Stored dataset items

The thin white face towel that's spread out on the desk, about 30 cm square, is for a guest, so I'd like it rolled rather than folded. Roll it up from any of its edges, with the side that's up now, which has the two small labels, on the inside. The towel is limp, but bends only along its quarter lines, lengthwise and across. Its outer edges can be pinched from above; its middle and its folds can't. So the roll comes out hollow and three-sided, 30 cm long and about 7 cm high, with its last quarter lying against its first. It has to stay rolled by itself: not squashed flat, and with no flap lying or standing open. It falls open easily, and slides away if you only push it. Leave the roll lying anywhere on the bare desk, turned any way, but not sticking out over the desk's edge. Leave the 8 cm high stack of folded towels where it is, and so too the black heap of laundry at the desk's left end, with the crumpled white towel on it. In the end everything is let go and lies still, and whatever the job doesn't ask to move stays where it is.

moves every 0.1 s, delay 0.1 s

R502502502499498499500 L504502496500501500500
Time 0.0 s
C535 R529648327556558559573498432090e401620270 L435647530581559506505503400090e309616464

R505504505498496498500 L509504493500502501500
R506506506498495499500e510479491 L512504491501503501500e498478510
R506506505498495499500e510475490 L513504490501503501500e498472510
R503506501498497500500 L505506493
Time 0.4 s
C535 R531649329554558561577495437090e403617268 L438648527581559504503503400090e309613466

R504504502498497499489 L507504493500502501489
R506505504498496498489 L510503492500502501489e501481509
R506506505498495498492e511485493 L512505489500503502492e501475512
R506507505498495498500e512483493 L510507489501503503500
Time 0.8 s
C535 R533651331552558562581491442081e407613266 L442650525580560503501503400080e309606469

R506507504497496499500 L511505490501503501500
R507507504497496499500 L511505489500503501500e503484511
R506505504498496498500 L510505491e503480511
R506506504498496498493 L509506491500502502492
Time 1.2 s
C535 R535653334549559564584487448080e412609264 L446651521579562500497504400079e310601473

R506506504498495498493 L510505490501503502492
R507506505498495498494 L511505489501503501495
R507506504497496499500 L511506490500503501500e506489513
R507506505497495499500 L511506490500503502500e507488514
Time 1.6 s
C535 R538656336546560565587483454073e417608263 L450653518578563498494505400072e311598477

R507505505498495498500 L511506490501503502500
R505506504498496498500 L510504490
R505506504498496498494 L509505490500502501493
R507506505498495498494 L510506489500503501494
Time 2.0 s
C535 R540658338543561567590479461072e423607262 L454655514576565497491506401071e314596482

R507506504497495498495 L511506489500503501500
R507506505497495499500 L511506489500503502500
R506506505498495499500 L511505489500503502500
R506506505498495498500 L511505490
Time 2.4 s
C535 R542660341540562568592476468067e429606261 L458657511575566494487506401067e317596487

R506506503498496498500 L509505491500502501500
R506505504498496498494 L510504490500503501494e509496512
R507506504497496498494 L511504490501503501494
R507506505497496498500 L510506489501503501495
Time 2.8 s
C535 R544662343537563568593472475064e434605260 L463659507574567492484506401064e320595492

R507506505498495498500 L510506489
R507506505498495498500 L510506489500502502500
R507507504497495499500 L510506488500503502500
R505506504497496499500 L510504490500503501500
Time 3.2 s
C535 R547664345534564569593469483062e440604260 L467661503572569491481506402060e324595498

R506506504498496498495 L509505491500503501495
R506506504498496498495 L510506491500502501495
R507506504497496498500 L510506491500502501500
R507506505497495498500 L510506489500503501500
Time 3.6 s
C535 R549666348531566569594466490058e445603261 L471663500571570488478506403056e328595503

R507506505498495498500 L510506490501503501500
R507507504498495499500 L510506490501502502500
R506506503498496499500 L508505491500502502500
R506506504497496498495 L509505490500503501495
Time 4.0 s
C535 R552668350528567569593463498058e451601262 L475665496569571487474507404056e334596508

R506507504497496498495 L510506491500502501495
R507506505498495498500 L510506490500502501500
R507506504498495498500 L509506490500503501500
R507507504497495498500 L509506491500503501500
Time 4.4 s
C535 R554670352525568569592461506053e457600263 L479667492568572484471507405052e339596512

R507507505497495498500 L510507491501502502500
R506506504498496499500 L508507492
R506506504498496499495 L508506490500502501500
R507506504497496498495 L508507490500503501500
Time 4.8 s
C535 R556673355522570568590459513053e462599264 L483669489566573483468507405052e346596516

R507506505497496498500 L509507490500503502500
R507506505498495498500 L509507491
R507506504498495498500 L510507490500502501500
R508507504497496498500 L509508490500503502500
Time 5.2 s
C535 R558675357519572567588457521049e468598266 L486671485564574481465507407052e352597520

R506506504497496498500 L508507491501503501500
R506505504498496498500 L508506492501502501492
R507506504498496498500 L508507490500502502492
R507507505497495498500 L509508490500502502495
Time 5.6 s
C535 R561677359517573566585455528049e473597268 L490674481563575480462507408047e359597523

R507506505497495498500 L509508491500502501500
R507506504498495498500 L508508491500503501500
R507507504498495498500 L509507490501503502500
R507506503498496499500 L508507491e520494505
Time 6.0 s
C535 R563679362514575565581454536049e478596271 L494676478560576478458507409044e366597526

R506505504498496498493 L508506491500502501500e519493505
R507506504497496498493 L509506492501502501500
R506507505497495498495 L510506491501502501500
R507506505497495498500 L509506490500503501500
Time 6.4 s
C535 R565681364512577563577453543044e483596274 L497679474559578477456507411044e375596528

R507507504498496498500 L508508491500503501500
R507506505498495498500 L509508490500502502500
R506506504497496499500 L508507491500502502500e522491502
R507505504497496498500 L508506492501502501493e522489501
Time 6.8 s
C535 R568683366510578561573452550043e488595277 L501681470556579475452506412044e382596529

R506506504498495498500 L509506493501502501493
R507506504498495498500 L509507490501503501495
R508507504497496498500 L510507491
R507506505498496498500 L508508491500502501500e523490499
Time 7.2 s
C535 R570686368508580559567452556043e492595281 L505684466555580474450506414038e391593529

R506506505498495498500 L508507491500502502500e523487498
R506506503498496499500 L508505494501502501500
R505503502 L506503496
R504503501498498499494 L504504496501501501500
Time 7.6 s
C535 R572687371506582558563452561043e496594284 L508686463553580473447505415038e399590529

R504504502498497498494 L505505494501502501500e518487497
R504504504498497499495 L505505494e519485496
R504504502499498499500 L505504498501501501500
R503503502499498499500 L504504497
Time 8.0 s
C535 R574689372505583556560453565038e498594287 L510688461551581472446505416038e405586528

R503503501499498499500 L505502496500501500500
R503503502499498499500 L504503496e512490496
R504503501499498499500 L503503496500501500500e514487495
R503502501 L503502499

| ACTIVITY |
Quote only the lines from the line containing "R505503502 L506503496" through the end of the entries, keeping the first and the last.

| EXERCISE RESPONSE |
R505503502 L506503496
R504503501498498499494 L504504496501501501500
Time 7.6 s
C535 R572687371506582558563452561043e496594284 L508686463553580473447505415038e399590529

R504504502498497498494 L505505494501502501500e518487497
R504504504498497499495 L505505494e519485496
R504504502499498499500 L505504498501501501500
R503503502499498499500 L504504497
Time 8.0 s
C535 R574689372505583556560453565038e498594287 L510688461551581472446505416038e405586528

R503503501499498499500 L505502496500501500500
R503503502499498499500 L504503496e512490496
R504503501499498499500 L503503496500501500500e514487495
R503502501 L503502499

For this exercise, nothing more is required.